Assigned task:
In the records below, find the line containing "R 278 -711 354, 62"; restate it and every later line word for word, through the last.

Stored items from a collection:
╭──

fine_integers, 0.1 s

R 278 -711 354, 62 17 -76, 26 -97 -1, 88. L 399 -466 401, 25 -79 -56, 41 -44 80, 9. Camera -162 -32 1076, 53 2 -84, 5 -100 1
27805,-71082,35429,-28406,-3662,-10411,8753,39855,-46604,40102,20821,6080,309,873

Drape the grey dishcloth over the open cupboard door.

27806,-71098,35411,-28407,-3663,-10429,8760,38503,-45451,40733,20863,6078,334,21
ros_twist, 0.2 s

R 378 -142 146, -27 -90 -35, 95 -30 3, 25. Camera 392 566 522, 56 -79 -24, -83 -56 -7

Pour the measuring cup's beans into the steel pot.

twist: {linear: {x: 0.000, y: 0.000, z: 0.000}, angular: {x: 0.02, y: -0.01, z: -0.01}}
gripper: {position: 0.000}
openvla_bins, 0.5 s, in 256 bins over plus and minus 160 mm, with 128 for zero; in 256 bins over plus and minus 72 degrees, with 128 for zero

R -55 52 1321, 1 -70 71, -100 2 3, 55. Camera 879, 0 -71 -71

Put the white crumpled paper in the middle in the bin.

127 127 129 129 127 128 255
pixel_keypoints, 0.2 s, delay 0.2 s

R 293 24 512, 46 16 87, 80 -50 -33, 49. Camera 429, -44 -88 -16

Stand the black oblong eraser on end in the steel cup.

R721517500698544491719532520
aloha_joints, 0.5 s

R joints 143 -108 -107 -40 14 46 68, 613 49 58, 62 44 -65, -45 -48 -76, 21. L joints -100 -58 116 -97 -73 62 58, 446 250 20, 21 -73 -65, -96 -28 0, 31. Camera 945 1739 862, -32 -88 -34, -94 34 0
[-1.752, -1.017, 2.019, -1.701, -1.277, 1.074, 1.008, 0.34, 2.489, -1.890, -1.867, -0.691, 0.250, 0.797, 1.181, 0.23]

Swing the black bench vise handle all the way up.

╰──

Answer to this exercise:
R 278 -711 354, 62 17 -76, 26 -97 -1, 88. L 399 -466 401, 25 -79 -56, 41 -44 80, 9. Camera -162 -32 1076, 53 2 -84, 5 -100 1
27805,-71082,35429,-28406,-3662,-10411,8753,39855,-46604,40102,20821,6080,309,873

Drape the grey dishcloth over the open cupboard door.

27806,-71098,35411,-28407,-3663,-10429,8760,38503,-45451,40733,20863,6078,334,21
ros_twist, 0.2 s

R 378 -142 146, -27 -90 -35, 95 -30 3, 25. Camera 392 566 522, 56 -79 -24, -83 -56 -7

Pour the measuring cup's beans into the steel pot.

twist: {linear: {x: 0.000, y: 0.000, z: 0.000}, angular: {x: 0.02, y: -0.01, z: -0.01}}
gripper: {position: 0.000}
openvla_bins, 0.5 s, in 256 bins over plus and minus 160 mm, with 128 for zero; in 256 bins over plus and minus 72 degrees, with 128 for zero

R -55 52 1321, 1 -70 71, -100 2 3, 55. Camera 879, 0 -71 -71

Put the white crumpled paper in the middle in the bin.

127 127 129 129 127 128 255
pixel_keypoints, 0.2 s, delay 0.2 s

R 293 24 512, 46 16 87, 80 -50 -33, 49. Camera 429, -44 -88 -16

Stand the black oblong eraser on end in the steel cup.

R721517500698544491719532520
aloha_joints, 0.5 s

R joints 143 -108 -107 -40 14 46 68, 613 49 58, 62 44 -65, -45 -48 -76, 21. L joints -100 -58 116 -97 -73 62 58, 446 250 20, 21 -73 -65, -96 -28 0, 31. Camera 945 1739 862, -32 -88 -34, -94 34 0
[-1.752, -1.017, 2.019, -1.701, -1.277, 1.074, 1.008, 0.34, 2.489, -1.890, -1.867, -0.691, 0.250, 0.797, 1.181, 0.23]

Swing the black bench vise handle all the way up.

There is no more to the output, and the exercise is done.